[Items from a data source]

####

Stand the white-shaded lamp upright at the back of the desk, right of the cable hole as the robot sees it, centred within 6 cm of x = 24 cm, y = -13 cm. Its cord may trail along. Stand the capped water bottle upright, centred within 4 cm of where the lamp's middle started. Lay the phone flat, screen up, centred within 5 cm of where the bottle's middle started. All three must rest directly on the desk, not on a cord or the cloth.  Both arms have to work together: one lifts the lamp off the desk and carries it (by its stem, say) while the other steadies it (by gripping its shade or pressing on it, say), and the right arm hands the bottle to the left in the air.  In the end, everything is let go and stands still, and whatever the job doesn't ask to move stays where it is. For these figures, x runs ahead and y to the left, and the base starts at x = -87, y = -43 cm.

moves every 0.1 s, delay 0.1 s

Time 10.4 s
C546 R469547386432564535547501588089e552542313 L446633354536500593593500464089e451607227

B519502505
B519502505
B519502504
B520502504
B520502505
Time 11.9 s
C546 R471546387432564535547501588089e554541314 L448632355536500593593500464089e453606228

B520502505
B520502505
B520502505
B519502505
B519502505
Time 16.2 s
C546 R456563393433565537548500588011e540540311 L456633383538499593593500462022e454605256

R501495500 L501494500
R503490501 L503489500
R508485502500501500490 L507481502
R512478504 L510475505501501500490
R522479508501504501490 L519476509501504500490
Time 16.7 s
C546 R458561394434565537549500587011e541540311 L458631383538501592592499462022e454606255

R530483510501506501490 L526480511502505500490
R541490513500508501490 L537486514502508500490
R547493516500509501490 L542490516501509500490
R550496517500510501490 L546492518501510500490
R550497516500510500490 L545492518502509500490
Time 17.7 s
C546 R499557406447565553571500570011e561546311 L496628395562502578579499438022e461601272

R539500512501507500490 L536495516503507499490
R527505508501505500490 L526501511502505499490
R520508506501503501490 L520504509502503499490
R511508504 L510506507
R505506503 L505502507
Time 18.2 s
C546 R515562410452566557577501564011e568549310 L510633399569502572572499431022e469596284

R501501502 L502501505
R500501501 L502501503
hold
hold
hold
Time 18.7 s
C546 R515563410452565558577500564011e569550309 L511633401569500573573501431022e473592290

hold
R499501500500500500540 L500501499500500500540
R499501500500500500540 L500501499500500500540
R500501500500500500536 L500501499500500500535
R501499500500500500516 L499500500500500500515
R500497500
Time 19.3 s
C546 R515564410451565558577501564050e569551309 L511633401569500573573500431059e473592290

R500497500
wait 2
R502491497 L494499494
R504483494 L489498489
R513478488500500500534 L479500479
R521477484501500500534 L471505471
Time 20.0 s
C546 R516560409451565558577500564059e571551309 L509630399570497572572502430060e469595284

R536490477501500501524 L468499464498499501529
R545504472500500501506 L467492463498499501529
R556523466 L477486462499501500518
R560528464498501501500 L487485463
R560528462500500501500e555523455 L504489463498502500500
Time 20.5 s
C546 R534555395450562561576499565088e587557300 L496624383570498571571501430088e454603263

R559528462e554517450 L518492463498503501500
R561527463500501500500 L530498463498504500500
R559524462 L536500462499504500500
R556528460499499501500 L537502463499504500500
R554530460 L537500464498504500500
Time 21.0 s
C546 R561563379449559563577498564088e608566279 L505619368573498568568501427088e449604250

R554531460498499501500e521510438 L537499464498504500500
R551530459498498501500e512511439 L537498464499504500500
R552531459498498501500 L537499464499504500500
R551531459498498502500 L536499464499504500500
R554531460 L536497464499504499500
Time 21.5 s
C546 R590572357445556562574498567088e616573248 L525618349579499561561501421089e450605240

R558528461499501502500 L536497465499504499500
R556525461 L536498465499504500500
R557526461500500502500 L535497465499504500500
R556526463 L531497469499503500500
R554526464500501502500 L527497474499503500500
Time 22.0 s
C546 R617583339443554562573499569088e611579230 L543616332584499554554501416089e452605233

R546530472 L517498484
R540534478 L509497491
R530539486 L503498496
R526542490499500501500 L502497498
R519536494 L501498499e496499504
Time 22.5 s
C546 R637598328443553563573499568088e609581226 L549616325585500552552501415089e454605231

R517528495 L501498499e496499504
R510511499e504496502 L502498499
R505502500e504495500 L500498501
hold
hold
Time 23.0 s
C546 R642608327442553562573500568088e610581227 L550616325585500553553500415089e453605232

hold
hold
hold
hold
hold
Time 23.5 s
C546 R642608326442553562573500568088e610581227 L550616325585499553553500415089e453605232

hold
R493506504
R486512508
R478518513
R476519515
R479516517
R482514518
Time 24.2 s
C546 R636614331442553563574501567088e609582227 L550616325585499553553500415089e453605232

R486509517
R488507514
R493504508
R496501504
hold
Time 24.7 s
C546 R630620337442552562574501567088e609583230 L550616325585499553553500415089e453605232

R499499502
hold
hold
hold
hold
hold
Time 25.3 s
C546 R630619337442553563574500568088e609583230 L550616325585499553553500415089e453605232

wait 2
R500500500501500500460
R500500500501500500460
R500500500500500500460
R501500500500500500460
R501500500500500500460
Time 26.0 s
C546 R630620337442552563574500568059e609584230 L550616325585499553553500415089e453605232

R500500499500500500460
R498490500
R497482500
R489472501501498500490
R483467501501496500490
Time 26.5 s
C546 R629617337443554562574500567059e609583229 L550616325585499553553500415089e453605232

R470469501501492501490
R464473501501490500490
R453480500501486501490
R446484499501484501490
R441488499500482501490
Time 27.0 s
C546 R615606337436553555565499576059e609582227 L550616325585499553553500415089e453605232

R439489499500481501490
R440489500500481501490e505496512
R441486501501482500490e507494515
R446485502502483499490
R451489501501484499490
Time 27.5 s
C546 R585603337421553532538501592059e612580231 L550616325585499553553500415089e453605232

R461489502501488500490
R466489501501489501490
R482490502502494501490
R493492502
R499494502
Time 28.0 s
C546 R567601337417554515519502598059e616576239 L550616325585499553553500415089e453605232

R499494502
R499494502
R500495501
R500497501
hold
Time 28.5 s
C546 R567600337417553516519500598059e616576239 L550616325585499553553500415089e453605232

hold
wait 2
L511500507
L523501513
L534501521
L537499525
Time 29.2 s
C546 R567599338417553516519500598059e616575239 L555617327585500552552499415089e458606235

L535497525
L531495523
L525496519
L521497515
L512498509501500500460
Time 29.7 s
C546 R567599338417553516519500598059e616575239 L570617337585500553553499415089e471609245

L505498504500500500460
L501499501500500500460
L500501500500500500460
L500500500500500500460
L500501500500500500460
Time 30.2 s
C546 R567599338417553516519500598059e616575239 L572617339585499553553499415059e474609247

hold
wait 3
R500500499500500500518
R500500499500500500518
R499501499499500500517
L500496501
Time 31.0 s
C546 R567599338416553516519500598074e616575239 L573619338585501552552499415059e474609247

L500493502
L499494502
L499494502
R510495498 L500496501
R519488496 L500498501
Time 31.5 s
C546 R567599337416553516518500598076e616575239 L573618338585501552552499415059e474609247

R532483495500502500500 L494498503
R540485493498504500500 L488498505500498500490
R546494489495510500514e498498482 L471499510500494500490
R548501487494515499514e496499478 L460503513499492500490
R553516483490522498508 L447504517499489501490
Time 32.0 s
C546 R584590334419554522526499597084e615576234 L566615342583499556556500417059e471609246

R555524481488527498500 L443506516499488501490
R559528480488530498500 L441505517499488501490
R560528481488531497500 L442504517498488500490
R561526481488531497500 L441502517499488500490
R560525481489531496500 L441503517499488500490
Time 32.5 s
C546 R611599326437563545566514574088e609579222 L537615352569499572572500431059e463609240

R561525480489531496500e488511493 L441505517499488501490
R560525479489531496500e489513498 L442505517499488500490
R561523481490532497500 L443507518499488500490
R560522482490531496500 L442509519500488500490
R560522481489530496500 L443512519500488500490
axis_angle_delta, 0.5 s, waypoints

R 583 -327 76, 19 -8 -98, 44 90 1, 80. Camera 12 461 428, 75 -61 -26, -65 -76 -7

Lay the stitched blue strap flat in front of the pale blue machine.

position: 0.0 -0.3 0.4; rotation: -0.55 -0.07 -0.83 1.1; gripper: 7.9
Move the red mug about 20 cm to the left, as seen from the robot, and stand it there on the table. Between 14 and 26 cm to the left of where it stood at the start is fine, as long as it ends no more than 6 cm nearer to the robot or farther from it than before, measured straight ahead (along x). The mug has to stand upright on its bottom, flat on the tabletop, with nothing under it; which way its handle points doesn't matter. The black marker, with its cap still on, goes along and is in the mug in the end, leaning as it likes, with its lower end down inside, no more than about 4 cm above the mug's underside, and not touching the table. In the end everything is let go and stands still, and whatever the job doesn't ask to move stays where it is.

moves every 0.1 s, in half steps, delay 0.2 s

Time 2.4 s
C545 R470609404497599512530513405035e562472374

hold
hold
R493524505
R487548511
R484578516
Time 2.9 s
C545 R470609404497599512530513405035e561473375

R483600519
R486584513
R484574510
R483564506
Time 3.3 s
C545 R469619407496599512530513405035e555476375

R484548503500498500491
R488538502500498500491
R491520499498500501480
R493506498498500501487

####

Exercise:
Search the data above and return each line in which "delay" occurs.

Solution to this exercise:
moves every 0.1 s, delay 0.1 s
moves every 0.1 s, in half steps, delay 0.2 s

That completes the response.